Ángel Monterrubio

Tente Nublao

Ángel Monterrubio


La cupletista Coralina

09/09/2020

Don Manuel Fernández fue el primero en Talavera que montó en su casa un ventilador eléctrico de corriente alterna para purificar el aire. Setenta y cinco pesetas le costó la broma. Era don Manuel un solterón ‘bon vivant’ delegado de La Flor de Castilla, empresa que fabricaba pastas para sopa y de Astricina, medicamento infalible para combatir toda clase de diarreas y otros males del vientre.
Iba a Toledo una vez al año para hacerse un par de zapatos en casa de Manuel Armesto, zapatero especializado en medidas de pies dificultosos; los suyos más que dificultosos eran penosos, tal era la cantidad de callos y juanetes que soportaban. Comía en el restaurant del Hotel Imperial, su dueño, Guillermo López, le tenía en mucha estima desde que en una Feria de san Mateo don Manuel lo libró de una mano de hostias por meter el cuezo donde no lo llamaban. Después bajaba hasta Zocodover para tomar merengue de fresa con un café en la confitería de Telesforo de la Fuente, dormía la siesta en una casa de putas, limpia, discreta y de confianza en la Puerta del Cambrón y para rematar, asistía a la función del Cinematógrafo Imperial
Don Manuel Fernández estuvo presente la famosa noche en que se montó un escándalo mayúsculo por la intención, los gestos y el tono picaresco con que recitó los cuplés la artista Coralina, que venía de triunfar de manera apoteósica aquel año de 1911 en el Royal Kursaal de Madrid.
Las señoras, en bloque, abandonaron el salón -indignadísimas y escandalizadísimas- hechas un basilisco y lanzando improperios:
-¡Indecente, pecadora, bruja, mala mujer, te has de condenar!
Las menos finas, se calentaron un poco con los calificativos:
- ¡Guarra, zorra, ramera, putón ‘desorejao’!  
La mayoría de los caballeros aguantaron la ‘espantá’. Coralina era una mujer de rompe y rasga y no era cosa de perderse el espectáculo, así que terminaron de ver el número mucho más libres de trabas, coreando y jaleando los estribillos rijosos de la cantante.

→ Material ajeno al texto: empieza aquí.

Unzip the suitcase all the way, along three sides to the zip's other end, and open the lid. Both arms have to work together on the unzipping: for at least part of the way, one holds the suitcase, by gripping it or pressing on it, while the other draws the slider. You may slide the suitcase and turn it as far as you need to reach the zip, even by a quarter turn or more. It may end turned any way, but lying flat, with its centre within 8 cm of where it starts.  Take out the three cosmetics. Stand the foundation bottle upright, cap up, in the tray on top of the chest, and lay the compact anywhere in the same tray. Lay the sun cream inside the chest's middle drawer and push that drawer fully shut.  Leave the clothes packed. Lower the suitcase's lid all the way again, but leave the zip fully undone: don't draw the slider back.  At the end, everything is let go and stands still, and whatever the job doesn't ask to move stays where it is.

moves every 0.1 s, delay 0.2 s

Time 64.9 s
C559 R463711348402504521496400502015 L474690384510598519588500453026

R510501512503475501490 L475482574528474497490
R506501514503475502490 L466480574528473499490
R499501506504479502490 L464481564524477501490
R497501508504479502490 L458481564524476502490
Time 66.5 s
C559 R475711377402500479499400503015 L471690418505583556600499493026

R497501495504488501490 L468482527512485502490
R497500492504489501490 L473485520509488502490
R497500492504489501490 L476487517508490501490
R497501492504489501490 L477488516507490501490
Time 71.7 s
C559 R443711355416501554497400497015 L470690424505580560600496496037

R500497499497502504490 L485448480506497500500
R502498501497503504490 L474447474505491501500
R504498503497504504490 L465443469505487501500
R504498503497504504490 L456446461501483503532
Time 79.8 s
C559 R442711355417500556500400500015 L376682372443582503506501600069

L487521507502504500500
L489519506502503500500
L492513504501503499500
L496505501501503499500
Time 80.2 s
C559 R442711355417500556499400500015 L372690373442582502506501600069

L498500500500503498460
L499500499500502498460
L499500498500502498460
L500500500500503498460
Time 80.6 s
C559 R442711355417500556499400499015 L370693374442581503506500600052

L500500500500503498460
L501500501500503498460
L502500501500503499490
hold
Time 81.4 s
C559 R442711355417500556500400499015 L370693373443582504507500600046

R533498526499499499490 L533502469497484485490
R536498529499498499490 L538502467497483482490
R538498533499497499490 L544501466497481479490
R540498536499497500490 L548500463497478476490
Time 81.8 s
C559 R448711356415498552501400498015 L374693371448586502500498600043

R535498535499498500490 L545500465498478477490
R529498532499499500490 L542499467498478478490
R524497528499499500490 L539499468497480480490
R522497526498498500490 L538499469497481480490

Las sulfuradas damas, a la mañana siguiente, perseveraron en sus quejas contra la cupletista ante las autoridades civiles y eclesiásticas y la empresa se vio obligada a rescindir el contrato de la artista madrileña.
-Nada, nada, señores, gazmoñerías de provincias– sentenciaba don Manuel Fernández cuando le preguntaban por el asunto en el casino.